I am exploring Impala for a POC, however I can't see any significant performance. I can't insert 5000 records/sec, at max I was able to insert mere 200/sec. This is really slow considering any database performance.
I tried two different methods but both are slow:
Using Cloudera
First, I installed Cloudera on my system and added latest CDH 6.2 cluster. I created a java client to insert data using ImpalaJDBC41 driver. I am able to insert record but speed is terrible. I tried tuning impala by increasing Impala Daemon Limit and my system RAM but it didn't help. Finally, I thought there is something wrong with my installation or something so I switched to another method.
Using Cloudera VM
Cloudera also ships there ready VM for test purpose. I tried my hands on to see if it gives better performance, but there is no big improvement. I still can't insert data 5k/sec speed.

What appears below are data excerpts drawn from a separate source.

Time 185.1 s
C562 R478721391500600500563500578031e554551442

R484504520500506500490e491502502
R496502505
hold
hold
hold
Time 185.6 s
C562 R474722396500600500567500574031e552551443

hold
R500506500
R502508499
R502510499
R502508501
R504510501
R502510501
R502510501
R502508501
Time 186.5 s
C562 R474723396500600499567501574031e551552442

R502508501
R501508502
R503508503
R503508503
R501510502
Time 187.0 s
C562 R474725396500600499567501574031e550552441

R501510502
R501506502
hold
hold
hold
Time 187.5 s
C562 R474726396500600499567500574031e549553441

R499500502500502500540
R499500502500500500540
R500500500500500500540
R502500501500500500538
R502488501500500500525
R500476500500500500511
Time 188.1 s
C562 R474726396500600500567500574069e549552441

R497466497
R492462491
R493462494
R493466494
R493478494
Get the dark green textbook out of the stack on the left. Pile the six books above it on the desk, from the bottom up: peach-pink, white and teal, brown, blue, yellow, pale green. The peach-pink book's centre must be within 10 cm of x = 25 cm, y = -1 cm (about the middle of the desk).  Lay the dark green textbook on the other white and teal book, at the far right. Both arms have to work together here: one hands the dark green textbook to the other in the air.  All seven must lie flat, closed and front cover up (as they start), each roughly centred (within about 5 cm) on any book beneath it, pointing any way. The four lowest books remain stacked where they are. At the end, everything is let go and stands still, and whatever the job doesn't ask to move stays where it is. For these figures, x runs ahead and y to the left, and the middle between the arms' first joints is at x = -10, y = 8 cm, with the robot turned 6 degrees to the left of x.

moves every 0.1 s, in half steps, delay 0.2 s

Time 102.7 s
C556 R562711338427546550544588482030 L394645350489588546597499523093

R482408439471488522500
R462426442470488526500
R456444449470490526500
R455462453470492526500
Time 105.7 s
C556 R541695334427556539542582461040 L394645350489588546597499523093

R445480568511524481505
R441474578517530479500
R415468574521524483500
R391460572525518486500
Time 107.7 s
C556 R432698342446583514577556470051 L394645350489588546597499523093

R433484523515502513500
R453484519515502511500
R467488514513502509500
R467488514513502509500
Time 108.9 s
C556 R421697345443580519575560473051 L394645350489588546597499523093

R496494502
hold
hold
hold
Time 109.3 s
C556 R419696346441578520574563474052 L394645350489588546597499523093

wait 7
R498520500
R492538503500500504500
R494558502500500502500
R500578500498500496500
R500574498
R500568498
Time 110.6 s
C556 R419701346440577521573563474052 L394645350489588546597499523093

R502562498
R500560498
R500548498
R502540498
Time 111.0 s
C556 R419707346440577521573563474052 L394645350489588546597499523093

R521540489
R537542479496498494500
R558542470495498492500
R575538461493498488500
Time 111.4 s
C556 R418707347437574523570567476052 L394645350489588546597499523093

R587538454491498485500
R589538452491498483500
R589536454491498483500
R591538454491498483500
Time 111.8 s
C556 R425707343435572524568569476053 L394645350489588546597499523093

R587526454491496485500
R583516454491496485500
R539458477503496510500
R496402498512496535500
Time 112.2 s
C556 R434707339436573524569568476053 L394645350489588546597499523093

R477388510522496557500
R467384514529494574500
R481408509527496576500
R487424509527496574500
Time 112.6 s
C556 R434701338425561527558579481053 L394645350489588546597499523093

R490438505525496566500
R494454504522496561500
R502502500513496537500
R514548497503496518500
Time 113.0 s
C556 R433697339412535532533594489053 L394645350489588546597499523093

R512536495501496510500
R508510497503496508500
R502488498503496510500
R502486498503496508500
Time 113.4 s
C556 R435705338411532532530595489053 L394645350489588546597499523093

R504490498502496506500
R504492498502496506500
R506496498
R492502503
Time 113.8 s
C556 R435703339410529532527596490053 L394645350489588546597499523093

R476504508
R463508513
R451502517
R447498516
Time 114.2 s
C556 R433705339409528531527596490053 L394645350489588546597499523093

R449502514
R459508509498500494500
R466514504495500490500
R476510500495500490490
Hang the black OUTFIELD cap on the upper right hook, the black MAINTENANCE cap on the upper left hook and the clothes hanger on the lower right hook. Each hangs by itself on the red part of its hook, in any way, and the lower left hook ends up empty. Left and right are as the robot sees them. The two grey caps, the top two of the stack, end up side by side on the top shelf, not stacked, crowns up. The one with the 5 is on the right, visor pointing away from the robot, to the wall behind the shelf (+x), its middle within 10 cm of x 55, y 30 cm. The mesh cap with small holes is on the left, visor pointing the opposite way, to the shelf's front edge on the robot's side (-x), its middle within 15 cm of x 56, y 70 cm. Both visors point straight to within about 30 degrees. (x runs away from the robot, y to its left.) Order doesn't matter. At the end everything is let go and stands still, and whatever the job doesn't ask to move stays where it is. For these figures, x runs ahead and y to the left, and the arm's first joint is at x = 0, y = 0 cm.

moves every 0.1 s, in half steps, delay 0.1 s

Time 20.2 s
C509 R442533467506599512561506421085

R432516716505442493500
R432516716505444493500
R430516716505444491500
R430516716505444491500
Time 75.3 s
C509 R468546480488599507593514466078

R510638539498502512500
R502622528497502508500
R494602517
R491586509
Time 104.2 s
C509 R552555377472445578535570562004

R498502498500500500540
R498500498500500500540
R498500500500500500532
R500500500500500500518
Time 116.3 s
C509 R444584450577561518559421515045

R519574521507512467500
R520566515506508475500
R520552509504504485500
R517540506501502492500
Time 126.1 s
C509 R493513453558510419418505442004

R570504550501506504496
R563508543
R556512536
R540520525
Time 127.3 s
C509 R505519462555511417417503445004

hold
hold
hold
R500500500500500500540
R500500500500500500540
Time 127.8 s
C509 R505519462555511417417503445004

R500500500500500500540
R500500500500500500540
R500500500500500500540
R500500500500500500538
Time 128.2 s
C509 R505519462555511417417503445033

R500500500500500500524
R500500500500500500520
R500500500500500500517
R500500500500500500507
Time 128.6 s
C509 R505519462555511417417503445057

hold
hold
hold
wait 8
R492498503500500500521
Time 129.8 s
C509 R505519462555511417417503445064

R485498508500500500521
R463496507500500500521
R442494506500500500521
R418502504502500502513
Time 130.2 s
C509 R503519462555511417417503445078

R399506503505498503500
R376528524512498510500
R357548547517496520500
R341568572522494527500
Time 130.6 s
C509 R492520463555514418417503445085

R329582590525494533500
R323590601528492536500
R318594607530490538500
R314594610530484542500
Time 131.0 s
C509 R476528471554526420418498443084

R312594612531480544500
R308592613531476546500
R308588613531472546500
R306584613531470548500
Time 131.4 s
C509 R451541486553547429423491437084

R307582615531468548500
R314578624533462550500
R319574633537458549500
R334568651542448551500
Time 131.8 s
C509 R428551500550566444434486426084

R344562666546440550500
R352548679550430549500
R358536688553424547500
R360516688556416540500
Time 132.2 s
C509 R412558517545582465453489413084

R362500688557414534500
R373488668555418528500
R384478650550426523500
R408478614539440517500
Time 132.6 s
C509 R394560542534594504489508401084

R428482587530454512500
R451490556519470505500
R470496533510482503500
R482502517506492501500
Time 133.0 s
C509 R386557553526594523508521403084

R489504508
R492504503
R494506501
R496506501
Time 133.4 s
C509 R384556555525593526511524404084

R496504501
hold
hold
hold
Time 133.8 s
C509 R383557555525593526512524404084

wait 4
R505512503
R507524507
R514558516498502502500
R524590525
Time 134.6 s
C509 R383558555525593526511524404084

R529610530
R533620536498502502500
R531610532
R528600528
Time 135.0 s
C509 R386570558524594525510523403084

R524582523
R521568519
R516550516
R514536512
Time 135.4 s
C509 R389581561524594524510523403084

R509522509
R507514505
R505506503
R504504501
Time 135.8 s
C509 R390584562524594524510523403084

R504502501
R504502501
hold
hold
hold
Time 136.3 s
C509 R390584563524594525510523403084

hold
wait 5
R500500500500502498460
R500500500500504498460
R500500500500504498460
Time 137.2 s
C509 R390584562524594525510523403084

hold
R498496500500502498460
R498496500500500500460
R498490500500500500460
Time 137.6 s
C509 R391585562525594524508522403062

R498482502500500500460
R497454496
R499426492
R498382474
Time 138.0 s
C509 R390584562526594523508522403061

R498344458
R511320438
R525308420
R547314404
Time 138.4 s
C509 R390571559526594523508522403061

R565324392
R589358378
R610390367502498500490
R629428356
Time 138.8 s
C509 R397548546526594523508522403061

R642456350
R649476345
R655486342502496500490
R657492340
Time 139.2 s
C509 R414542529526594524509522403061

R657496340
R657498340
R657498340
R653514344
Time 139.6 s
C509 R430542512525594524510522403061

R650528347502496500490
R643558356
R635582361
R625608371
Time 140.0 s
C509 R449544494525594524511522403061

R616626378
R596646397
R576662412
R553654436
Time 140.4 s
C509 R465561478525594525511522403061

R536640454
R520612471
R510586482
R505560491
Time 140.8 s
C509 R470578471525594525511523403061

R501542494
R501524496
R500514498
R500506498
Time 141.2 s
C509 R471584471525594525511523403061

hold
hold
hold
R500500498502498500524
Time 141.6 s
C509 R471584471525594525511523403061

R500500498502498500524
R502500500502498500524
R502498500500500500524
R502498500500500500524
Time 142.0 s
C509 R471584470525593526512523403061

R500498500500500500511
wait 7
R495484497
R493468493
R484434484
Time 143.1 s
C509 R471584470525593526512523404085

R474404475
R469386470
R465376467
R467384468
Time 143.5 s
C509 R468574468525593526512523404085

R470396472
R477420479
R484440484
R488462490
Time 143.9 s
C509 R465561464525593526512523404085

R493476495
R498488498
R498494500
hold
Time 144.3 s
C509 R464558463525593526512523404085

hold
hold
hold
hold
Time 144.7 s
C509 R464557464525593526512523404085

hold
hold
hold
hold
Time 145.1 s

I don't know where do I need to improvement. I have pasted my code below if any improvement can be done.
What is the ideal Impala configuration to achieve speed of (5k - 10k / sec)? This speed is still very less of which Impala is capable.
private static Connection connectViaDS() throws Exception {
Connection connection = null;
Class.forName("com.cloudera.impala.jdbc41.Driver");
connection = DriverManager.getConnection(CONNECTION_URL);
return connection;
}
private static void writeInABatchWithCompiledQuery(int records) {
int protocol_no = 233,s_port=20,d_port=34,packet=46,volume=58,duration=39,pps=76,
bps=65,bpp=89,i_vol=465,e_vol=345,i_pkt=5,e_pkt=54,s_i_ix=654,d_i_ix=444,_time=1000,flow=989;
String s_city = "Mumbai",s_country = "India", s_latt = "12.165.34c", s_long = "39.56.32d",
s_host="motadata",d_latt="29.25.43c",d_long="49.15.26c",d_city="Damouli",d_country="Nepal";
long e_date= 1275822966, e_time= 1370517366;
PreparedStatement preparedStatement;
int total = 1000*1000;
int counter =0;
Connection connection = null;
try {
connection = connectViaDS();
preparedStatement = connection.prepareStatement(sqlCompiledQuery);
Timestamp ed = new Timestamp(e_date);
Timestamp et = new Timestamp(e_time);
while(counter <total) {
for (int index = 1; index <= 5000; index++) {
counter++;
preparedStatement.setString(1, "s_ip" + String.valueOf(index));
preparedStatement.setString(2, "d_ip" + String.valueOf(index));
preparedStatement.setInt(3, protocol_no + index);
preparedStatement.setInt(4, s_port + index);
preparedStatement.setInt(5, d_port + index);
preparedStatement.setInt(6, packet + index);
preparedStatement.setInt(7, volume + index);
preparedStatement.setInt(8, duration + index);
preparedStatement.setInt(9, pps + index);
preparedStatement.setInt(10, bps + index);
preparedStatement.setInt(11, bpp + index);
preparedStatement.setString(12, s_latt + String.valueOf(index));
preparedStatement.setString(13, s_long + String.valueOf(index));
preparedStatement.setString(14, s_city + String.valueOf(index));
preparedStatement.setString(15, s_country + String.valueOf(index));
preparedStatement.setString(16, d_latt + String.valueOf(index));
preparedStatement.setString(17, d_long + String.valueOf(index));
preparedStatement.setString(18, d_city + String.valueOf(index));
preparedStatement.setString(19, d_country + String.valueOf(index));
preparedStatement.setInt(20, i_vol + index);
preparedStatement.setInt(21, e_vol + index);
preparedStatement.setInt(22, i_pkt + index);
preparedStatement.setInt(23, e_pkt + index);
preparedStatement.setInt(24, s_i_ix + index);
preparedStatement.setInt(25, d_i_ix + index);
preparedStatement.setString(26, s_host + String.valueOf(index));
preparedStatement.setTimestamp(27, ed);
preparedStatement.setTimestamp(28, et);
preparedStatement.setInt(29, _time);
preparedStatement.setInt(30, flow + index);
preparedStatement.addBatch();
}
preparedStatement.executeBatch();
preparedStatement.clearBatch();
}
} catch (Exception e) {
e.printStackTrace();
} finally {
try {
connection.close();
} catch (SQLException e) {
e.printStackTrace();
}
}
}
Data is updating at snails pace. I tried increasing the batch size but it's decreasing the speed. I don't know if my code is wrong or I need to tune Impala for better performance. Please guide.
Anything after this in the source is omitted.